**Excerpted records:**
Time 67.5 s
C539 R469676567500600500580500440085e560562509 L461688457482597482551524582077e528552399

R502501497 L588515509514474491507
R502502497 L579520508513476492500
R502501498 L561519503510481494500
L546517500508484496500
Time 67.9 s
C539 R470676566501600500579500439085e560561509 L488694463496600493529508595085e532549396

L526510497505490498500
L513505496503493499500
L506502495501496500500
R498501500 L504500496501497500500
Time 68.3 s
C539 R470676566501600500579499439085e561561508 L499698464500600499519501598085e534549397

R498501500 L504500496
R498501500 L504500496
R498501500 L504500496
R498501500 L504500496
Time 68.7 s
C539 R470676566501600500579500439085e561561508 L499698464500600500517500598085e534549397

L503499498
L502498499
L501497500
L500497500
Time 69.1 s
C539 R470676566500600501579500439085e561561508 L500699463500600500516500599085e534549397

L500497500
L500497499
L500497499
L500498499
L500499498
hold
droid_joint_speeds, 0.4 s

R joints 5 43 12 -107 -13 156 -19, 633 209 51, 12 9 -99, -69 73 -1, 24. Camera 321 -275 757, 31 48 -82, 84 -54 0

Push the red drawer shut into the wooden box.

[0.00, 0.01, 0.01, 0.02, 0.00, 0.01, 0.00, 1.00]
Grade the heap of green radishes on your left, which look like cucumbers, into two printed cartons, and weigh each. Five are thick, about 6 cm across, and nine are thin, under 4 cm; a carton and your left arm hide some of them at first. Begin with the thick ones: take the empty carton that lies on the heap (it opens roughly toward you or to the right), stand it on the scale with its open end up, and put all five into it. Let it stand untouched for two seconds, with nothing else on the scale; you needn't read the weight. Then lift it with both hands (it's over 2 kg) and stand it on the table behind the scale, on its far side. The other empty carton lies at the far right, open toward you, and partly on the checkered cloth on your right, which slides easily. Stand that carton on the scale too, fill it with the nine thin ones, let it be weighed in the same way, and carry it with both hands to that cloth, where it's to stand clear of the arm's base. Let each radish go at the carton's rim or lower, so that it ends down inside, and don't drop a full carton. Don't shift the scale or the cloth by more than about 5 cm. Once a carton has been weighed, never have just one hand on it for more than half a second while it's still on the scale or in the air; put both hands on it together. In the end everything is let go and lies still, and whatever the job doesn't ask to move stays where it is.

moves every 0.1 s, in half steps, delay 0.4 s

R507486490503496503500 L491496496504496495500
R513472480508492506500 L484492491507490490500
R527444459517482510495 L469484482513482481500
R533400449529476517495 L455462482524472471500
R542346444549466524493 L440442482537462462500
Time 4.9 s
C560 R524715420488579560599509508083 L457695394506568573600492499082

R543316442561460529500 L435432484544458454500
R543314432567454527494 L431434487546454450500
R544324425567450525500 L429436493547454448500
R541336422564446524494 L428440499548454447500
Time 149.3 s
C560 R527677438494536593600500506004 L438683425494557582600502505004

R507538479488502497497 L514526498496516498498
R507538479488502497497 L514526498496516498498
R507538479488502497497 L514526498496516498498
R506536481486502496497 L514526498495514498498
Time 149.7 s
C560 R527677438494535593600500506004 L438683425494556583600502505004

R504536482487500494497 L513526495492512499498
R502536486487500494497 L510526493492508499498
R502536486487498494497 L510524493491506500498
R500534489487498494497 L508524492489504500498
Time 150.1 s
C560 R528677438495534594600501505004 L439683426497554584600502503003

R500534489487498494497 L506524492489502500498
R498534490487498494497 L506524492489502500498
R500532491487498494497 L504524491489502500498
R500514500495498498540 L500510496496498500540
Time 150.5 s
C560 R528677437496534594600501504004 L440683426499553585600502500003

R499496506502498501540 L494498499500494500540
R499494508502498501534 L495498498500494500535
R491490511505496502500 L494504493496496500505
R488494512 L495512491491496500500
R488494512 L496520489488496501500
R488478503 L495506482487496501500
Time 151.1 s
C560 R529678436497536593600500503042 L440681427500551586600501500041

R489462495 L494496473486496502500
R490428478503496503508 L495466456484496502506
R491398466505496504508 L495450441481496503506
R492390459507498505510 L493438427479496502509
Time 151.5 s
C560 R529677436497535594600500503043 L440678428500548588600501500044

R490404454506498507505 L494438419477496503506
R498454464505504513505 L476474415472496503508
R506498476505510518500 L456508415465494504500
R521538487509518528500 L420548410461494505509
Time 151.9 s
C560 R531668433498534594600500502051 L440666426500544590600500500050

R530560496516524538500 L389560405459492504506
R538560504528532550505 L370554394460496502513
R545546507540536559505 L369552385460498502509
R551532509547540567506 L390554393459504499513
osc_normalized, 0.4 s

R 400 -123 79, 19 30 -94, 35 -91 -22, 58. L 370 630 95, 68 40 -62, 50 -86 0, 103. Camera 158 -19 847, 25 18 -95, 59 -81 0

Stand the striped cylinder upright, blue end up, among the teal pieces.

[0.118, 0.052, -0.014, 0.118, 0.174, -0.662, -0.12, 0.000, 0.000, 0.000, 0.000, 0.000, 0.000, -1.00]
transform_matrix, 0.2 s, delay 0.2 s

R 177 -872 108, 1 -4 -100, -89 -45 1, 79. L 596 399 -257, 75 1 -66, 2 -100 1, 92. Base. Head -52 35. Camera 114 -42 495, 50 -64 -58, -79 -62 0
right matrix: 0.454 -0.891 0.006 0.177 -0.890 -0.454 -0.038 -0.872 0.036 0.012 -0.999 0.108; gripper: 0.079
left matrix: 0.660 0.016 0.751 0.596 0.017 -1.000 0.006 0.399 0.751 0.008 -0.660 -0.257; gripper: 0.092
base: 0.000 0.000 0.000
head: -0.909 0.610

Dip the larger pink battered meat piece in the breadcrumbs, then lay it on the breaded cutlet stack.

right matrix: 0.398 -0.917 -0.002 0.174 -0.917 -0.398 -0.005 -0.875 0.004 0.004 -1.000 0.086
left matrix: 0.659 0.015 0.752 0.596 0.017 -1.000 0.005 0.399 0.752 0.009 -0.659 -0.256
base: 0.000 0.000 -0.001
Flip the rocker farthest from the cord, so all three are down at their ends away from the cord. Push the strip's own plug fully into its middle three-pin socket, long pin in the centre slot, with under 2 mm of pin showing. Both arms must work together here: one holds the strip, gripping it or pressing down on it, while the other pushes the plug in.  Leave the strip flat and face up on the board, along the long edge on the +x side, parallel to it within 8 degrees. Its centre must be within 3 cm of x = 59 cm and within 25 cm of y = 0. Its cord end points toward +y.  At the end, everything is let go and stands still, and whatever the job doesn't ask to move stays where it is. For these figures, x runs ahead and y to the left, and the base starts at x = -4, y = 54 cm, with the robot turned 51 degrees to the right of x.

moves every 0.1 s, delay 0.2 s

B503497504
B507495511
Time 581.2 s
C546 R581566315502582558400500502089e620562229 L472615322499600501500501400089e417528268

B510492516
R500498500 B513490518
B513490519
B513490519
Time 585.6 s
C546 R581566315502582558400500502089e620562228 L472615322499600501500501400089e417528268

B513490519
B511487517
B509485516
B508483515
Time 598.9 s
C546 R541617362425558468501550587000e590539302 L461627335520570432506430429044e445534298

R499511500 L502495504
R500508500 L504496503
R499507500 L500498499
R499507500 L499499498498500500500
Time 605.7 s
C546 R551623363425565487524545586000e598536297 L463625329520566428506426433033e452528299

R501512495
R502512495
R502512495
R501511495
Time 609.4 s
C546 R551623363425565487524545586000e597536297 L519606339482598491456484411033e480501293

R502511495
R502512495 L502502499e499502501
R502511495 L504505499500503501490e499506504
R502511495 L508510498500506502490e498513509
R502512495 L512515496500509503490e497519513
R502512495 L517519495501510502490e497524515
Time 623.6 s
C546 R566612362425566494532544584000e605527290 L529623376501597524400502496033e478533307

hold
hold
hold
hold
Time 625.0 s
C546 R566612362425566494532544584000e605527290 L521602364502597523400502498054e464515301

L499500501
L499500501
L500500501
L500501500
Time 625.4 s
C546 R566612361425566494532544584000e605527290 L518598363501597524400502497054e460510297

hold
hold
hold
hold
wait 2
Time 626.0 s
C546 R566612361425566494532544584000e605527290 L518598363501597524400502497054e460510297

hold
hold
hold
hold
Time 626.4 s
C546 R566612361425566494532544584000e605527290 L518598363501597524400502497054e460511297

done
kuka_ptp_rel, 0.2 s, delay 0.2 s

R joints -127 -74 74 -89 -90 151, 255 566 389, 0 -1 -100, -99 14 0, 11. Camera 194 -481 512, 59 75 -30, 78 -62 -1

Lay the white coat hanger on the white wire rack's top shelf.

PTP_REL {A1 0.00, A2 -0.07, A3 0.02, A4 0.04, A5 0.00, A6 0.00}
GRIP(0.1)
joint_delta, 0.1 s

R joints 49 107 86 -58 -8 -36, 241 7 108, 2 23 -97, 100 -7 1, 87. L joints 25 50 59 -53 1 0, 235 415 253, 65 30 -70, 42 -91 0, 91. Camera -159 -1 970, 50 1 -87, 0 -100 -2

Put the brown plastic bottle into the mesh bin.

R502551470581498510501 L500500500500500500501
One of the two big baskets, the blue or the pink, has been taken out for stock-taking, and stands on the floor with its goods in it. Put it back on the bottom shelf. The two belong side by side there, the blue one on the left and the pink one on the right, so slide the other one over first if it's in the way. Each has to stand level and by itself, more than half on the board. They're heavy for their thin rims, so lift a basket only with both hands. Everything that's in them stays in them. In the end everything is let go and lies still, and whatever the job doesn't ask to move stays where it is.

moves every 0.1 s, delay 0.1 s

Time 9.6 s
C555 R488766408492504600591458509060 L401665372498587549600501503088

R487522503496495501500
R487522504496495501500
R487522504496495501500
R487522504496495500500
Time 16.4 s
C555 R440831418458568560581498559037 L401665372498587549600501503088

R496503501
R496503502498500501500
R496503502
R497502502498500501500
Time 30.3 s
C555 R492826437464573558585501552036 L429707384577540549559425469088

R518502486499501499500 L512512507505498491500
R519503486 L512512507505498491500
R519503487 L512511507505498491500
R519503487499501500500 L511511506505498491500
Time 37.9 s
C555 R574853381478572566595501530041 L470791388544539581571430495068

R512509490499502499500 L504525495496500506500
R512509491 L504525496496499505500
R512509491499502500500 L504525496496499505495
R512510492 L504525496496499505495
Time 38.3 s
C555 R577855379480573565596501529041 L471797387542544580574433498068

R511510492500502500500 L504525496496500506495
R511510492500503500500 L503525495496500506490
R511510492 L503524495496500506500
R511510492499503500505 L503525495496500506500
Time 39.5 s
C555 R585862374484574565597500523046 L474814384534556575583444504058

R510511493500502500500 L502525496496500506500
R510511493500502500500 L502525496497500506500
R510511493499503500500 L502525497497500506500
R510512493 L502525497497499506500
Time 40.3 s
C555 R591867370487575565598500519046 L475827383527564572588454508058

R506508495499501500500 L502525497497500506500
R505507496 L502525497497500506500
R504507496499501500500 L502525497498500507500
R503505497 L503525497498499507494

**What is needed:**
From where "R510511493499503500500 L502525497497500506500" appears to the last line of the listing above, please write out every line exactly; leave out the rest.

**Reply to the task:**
R510511493499503500500 L502525497497500506500
R510512493 L502525497497499506500
Time 40.3 s
C555 R591867370487575565598500519046 L475827383527564572588454508058

R506508495499501500500 L502525497497500506500
R505507496 L502525497497500506500
R504507496499501500500 L502525497498500507500
R503505497 L503525497498499507494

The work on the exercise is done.